The function runs fine, but I have some doubts about whether it actually does the rate limiting or whether it somehow skips that steps. Hence I ask: a) how can I find out if it actually does rate-limiting, and b) if not, how can I rewrite it so that it actually does rate limiting? Would a while condition/loop perhaps be better?
You can test if it does the rate limiting changing 5 to a large enough number and adding a display of the timing of Sys.sleep using:
print(system.time(Sys.sleep(...)))
That said, the function seems ok to me, unfortunately I cannot test it easily as rgithub is not available for my version of R (3.1.3).
Not a canonical answer, but some working example.
You should add some logging in your script, even kind of write.csv(append=TRUE).
I've implemented automatic antiddos process which prevent your ip to be banned by the exchange market.

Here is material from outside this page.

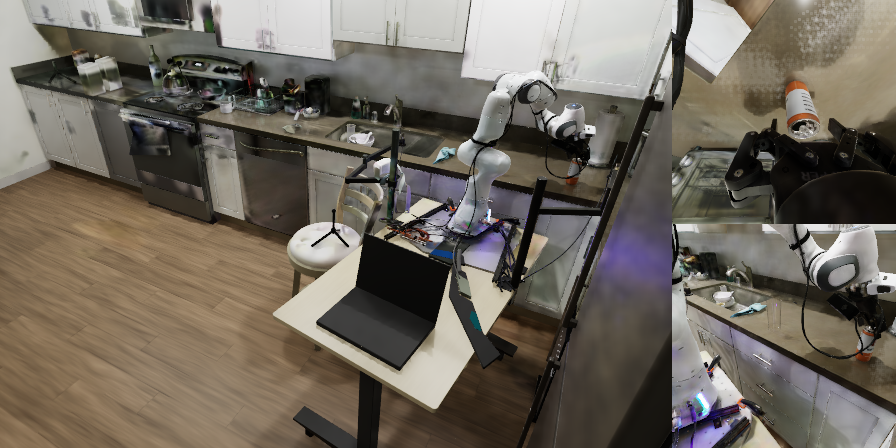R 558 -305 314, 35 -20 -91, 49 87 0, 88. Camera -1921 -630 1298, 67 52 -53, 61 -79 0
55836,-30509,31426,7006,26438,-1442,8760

You can find it jangorecki/Rbitcoin/R/utils.R.
Rbitcoin.last_api_call is env object stored in package namespace, kind of session package cache.
This can help you with setting it in your package.
You should also consider a optional parallel supported version. Linking to database with concurrency read. My function can be easy modified to queue call and recheck timing every X seconds.
Edit
I forget to add that mentioned function support multiple source systems. That allows for example to extend your rgithub for bitbucket, etc. and still effectively manage API rate limiting.